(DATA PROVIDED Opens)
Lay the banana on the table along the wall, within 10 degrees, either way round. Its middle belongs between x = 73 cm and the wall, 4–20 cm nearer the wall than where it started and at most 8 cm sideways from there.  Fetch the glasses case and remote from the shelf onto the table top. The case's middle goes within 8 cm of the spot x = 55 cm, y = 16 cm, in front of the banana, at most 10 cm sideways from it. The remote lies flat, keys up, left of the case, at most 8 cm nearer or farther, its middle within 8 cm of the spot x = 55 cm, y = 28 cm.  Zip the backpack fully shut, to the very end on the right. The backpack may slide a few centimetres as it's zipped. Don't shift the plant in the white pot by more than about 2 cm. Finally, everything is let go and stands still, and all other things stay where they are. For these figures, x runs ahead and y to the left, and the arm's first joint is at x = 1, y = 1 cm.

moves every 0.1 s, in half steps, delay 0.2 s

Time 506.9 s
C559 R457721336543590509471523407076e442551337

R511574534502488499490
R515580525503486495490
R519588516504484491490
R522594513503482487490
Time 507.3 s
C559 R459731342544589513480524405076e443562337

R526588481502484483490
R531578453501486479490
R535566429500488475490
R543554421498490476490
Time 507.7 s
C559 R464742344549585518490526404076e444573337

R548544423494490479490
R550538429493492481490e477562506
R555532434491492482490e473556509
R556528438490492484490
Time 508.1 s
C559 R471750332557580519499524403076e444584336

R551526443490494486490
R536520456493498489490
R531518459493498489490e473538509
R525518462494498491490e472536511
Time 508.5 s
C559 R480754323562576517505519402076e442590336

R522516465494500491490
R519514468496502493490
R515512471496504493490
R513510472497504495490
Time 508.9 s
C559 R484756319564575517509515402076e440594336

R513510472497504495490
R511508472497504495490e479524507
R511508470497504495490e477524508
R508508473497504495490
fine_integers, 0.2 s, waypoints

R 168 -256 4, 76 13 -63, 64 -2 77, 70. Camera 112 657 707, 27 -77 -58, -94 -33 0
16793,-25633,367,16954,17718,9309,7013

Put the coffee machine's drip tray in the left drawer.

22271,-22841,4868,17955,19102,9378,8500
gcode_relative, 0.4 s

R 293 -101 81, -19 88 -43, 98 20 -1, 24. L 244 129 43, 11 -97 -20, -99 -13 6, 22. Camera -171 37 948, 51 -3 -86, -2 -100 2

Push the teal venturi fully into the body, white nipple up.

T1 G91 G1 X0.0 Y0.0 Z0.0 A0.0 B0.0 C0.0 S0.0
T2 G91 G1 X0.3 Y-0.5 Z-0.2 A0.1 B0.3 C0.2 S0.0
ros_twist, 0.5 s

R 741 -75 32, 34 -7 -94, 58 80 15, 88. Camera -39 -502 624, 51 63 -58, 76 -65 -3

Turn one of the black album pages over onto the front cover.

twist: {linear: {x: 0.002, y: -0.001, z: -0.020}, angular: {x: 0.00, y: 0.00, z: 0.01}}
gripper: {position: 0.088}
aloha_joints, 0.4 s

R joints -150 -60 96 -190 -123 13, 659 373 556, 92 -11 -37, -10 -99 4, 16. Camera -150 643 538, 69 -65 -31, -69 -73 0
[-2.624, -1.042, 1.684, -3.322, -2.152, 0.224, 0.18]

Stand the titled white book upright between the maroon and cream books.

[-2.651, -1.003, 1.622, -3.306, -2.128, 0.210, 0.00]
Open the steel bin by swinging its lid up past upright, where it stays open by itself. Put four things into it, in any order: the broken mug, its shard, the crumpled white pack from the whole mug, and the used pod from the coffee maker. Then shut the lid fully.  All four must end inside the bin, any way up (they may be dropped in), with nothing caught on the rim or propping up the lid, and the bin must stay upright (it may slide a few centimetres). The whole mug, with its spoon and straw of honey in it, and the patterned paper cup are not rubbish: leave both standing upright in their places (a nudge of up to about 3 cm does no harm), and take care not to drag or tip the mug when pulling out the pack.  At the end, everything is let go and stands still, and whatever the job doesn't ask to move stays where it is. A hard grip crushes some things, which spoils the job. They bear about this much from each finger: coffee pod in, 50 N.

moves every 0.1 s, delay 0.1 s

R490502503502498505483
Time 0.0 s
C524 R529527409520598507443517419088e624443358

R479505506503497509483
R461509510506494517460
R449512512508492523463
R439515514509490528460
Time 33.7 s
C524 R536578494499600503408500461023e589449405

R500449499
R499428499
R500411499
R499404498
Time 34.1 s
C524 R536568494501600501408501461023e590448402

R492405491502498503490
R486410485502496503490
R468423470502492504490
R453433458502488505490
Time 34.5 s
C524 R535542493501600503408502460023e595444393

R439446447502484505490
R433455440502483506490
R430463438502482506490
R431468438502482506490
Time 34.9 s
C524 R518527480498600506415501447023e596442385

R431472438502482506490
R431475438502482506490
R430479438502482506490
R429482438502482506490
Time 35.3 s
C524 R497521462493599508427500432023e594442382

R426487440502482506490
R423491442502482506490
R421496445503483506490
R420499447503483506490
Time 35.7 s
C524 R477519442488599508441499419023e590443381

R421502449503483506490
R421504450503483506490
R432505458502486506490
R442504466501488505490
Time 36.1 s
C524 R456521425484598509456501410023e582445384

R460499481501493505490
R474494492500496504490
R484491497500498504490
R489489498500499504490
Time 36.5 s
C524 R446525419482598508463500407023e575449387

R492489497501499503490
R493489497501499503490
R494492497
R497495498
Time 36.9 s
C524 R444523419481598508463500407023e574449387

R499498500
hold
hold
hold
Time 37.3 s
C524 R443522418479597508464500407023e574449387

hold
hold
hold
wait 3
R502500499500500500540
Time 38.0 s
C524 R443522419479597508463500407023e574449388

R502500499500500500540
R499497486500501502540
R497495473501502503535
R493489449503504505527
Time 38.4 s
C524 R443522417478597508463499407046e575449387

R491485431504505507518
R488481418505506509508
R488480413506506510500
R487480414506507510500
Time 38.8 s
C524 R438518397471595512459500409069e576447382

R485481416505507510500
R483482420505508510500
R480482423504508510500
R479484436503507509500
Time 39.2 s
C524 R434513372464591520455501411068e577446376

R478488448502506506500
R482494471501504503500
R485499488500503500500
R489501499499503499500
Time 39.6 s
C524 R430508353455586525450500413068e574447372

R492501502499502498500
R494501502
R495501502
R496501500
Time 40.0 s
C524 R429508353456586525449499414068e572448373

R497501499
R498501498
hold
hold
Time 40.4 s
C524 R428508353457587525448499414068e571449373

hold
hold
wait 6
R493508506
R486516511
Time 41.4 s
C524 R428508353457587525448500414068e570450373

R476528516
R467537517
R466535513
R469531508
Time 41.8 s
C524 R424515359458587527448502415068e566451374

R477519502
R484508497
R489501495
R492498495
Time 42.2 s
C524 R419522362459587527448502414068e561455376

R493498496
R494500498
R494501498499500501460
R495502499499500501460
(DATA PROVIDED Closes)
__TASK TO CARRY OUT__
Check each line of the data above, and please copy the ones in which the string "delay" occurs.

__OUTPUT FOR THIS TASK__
moves every 0.1 s, in half steps, delay 0.2 s
moves every 0.1 s, delay 0.1 s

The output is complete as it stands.